ParisianThinker's picture

Racketeers! It's anything goes for their own power and profit. No protections anymore! US Constitution is DOA.

Toma Haja's picture

I don't suppose the question was asked if Bernanke was consulted prior to the ECB IMF proposed theft.

Was he part of the decision?

The Fed was totally out of the loop?

After the billions, or is it trillions, that the Fed has funneled to the European banks.

 

ebworthen's picture

I don't recall him being asked directly about being consulted, though he did say he was not "part of the discussion" about the decision - truth or lie he denied he was in the loop.

Considering the billions/trillions he has funneled to European banks you would think he would be in the loop.

Whether he was or was not "in the loop" the real clincher is that he did not say it was unfair or something he would not do in the U.S.

This means it is a policy tool he views as valid and one he would employ on U.S. accounts.

If you think it is wrong you say "The FED will NEVER place a levy of this kind on U.S. deposits."

If you think you might need the tool, you say "They need to find the resources to address the crisis" which is what he said, and dodge the direct questions.

PONZI!!!

 

DarthVaderMentor's picture

I keep asking the same question which no one seems to be able to answer: "How much US personal and private and how much US bank money is in Cyprus?" 

tony bonn's picture

this question was bogus.....bernankula is head of a private consortium of nazi banksters....the fed is not a government institution....what he says has absolutely no bearing on decisions made by soeotoro's nazi government...

even so, the fed has a powerful private police force which could of its own accord steal those deposits with great ease....when all of those crapulent "assets" he bought prove illiquid, the fed is going to seize property....

it is no longer a matter of if, but when.

Toma Haja's picture

Is not the power to impose zero percrent intererst on savers while inducing inflation thru QE the same as a seizure of property.  Just not blatant.

ParisianThinker's picture

How right you are! This is what the central bankers plan to do too.

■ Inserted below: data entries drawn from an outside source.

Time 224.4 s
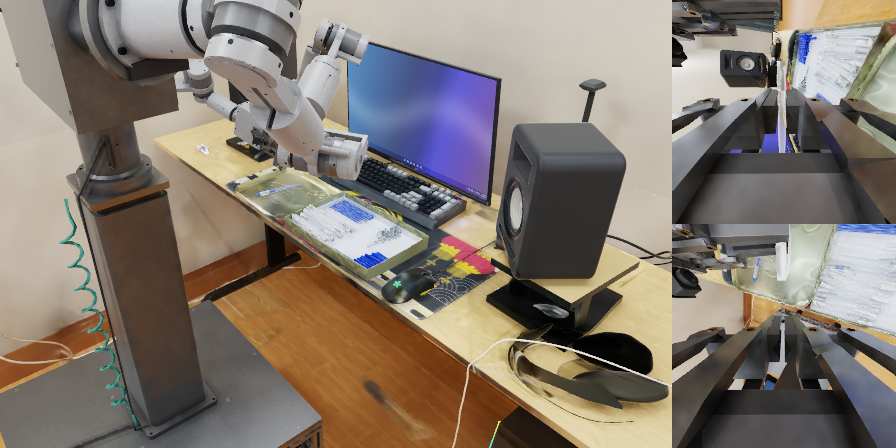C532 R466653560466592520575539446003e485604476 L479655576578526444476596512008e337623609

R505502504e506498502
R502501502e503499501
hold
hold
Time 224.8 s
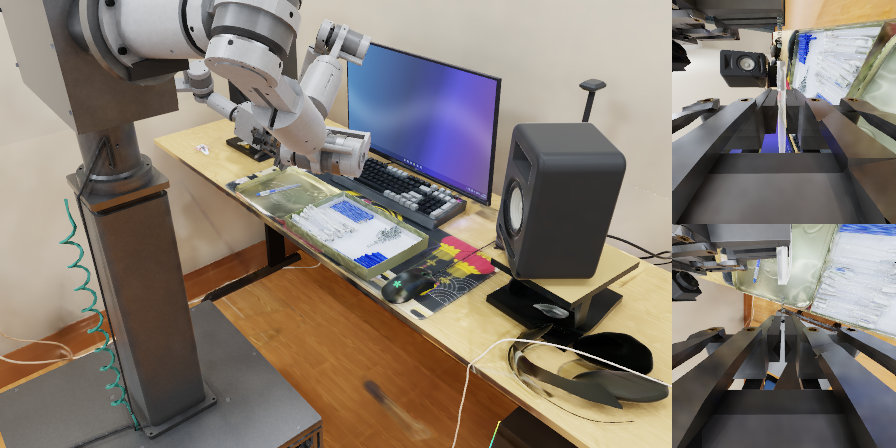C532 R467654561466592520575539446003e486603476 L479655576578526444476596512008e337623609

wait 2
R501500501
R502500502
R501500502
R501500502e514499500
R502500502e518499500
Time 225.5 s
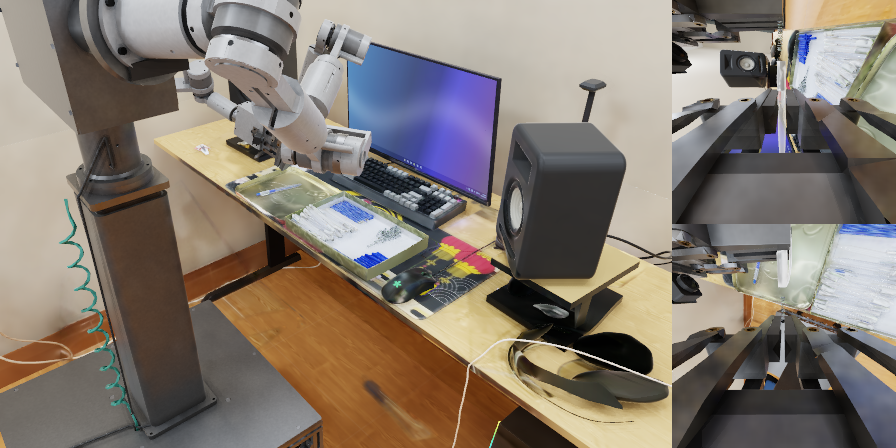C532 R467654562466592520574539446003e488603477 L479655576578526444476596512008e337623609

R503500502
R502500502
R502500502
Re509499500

steve from virginia's picture

 

 

 

First of all, Bernanke cannot answer for the FDIC which is an independent agency and is answerable to the Treasury and Congress not the Fed.

 

Second, the Fed doesn't make government policy, it cannot say for sure what the government will or will not do at some future time regarding property rights. The government might decide to appropriate deposits or other property or it might not. It depends on circumstances.

 

If it comes to pass that the government is seizing private property chances are there will be more significant problems to contend with.

 

The word that describes the ongoing state of affairs in this world is 'less'. That includes less money, less property, less comfort, less prosperity, less security ... less.

 

I'm not sanctioning anything, just describing. Thank you.

 

 

HardAssets's picture

Quit reading the b.s. they put out in press releases and your old college textbook.

Youd do better getting a real education on 'the system' by watching the Godfather movie series this coming weekend.  (Suggestion by Catherine Austin Fitts).

ParisianThinker's picture

Less is the new "more" as you say. You are so right!

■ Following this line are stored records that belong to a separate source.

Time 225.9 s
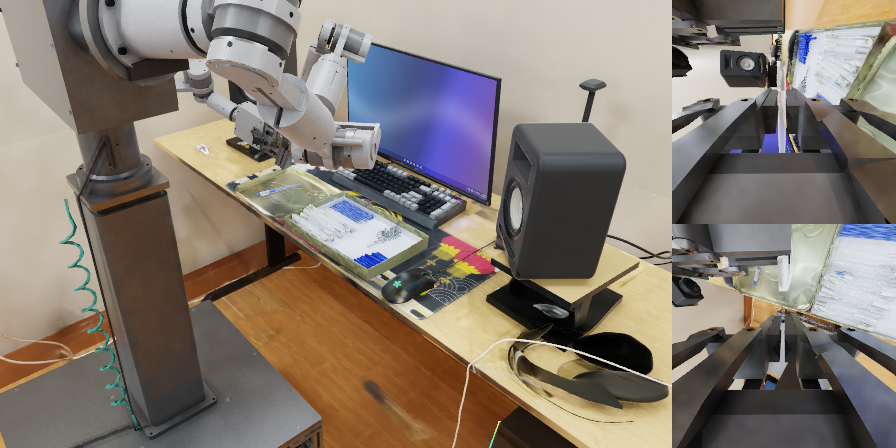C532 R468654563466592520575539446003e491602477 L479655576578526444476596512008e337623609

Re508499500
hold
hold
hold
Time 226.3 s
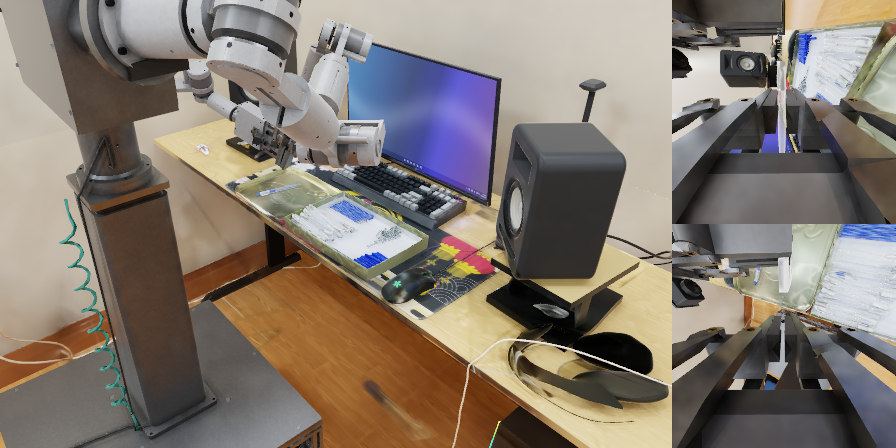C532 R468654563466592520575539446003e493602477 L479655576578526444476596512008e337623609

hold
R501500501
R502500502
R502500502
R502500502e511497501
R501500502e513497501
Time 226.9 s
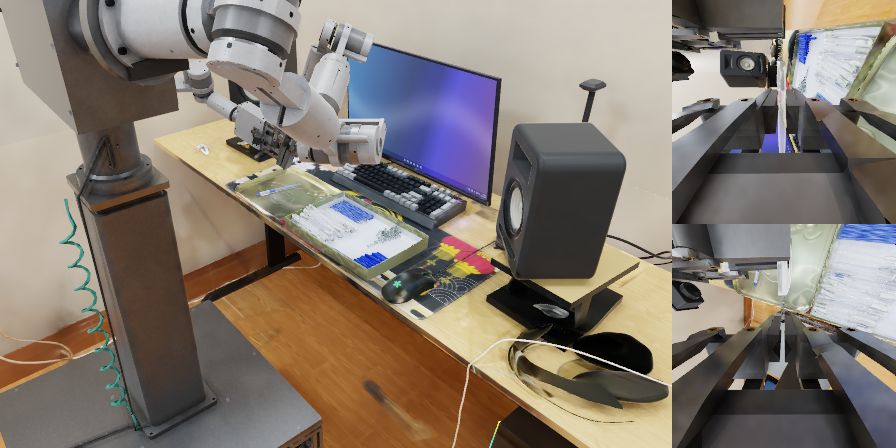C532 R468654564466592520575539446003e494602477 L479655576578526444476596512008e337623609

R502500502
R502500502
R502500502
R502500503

hound dog vigilante's picture

 

"First of all, Bernanke cannot answer for the FDIC which is an independent agency and is answerable to the Treasury and Congress not the Fed."

independent agency... that's a good one.  The PTB sent the Fed & Treasury into Congress in 2008 and extorted a trillion dollars without breaking a sweat.  

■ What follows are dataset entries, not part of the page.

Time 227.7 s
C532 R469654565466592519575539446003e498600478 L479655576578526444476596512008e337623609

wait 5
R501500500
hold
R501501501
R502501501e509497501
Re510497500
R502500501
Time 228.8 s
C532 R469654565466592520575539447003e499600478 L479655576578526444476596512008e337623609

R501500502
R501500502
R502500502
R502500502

"Second, the Fed doesn't make government policy, it cannot say for sure what the government will or will not do at some future time regarding property rights. The government might decide to appropriate deposits or other property or it might not. It depends on circumstances"

Dude - you're a laugh riot... the benevolent socialists of Europe already decided to appropriate deposits - the precedent has been established.  Would you rate US leadership as more or less trustworthy than their european counterparts...?

"If it comes to pass that the government is seizing private property chances are there will be more significant problems to contend with."

That day is here & now.  Better get that noggin of yours working on those more significant problems.